To ensure that all relevant factors are considered, I expanded the
regression model to include the remaining variables in the dataset:
region and number of children, along with sex, age, BMI, and smoking
status. This allows us to determine whether these additional variables
have a significant impact on insurance charges.
gender_insurance_model_3 <- lm(charges ~ sex + age + smoker + bmi + region + children, data = insurance)

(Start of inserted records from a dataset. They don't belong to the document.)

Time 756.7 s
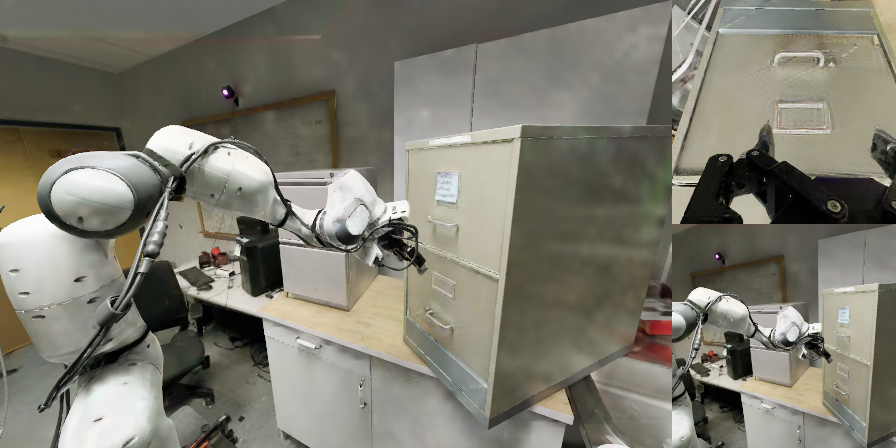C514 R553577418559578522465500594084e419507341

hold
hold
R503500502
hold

summary(gender_insurance_model_3)
##
## Call:
## lm(formula = charges ~ sex + age + smoker + bmi + region + children,
## data = insurance)
##
## Residuals:
## Min 1Q Median 3Q Max
## -11304.9 -2848.1 -982.1 1393.9 29992.8
##
## Coefficients:
## Estimate Std. Error t value Pr(>|t|)
## (Intercept) -11938.5 987.8 -12.086 < 2e-16 ***
## sexmale -131.3 332.9 -0.394 0.693348
## age 256.9 11.9 21.587 < 2e-16 ***
## smokeryes 23848.5 413.1 57.723 < 2e-16 ***
## bmi 339.2 28.6 11.860 < 2e-16 ***
## regionnorthwest -353.0 476.3 -0.741 0.458769
## regionsoutheast -1035.0 478.7 -2.162 0.030782 *
## regionsouthwest -960.0 477.9 -2.009 0.044765 *
## children 475.5 137.8 3.451 0.000577 ***
## ---
## Signif. codes: 0 '***' 0.001 '**' 0.01 '*' 0.05 '.' 0.1 ' ' 1
##
## Residual standard error: 6062 on 1329 degrees of freedom
## Multiple R-squared: 0.7509, Adjusted R-squared: 0.7494
## F-statistic: 500.8 on 8 and 1329 DF, p-value: < 2.2e-16
After controlling for sex, age, BMI, smoking status, region, and
number of children, the model shows that region has a small effect:
charges are slightly lower in the northwest (-$353.0, p = 0.459),
southeast (-$1,035.0, p = 0.031), and southwest (-$960.0, p = 0.045)
compared to the baseline region, but only the southeast and southwest
differences are statistically significant. The number of children has a
significant positive effect on charges, with each additional child
increasing charges by $475.5 on average (p = 0.000577). The estimated
difference between males and females remains small and not statistically
significant (-$131.3, p = 0.693). The residual standard error is 6,062,
and the adjusted R-squared is 0.7494, meaning the model explains roughly
74.9% of the variation in charges.
After analyzing the full regression model controlling for age, BMI,
smoking status, number of children, and region, the estimated difference
between males and females is -$131.3 and is not statistically
significant (p = 0.693). This indicates that, once all major health and
demographic factors are accounted for, gender does not have a meaningful
impact on insurance charges.
Overall, the data show that factors such as age, BMI, smoking
status, and number of children are much stronger predictors of insurance
costs than sex. Therefore, there is no evidence in this dataset that men
are charged significantly more for health insurance than women.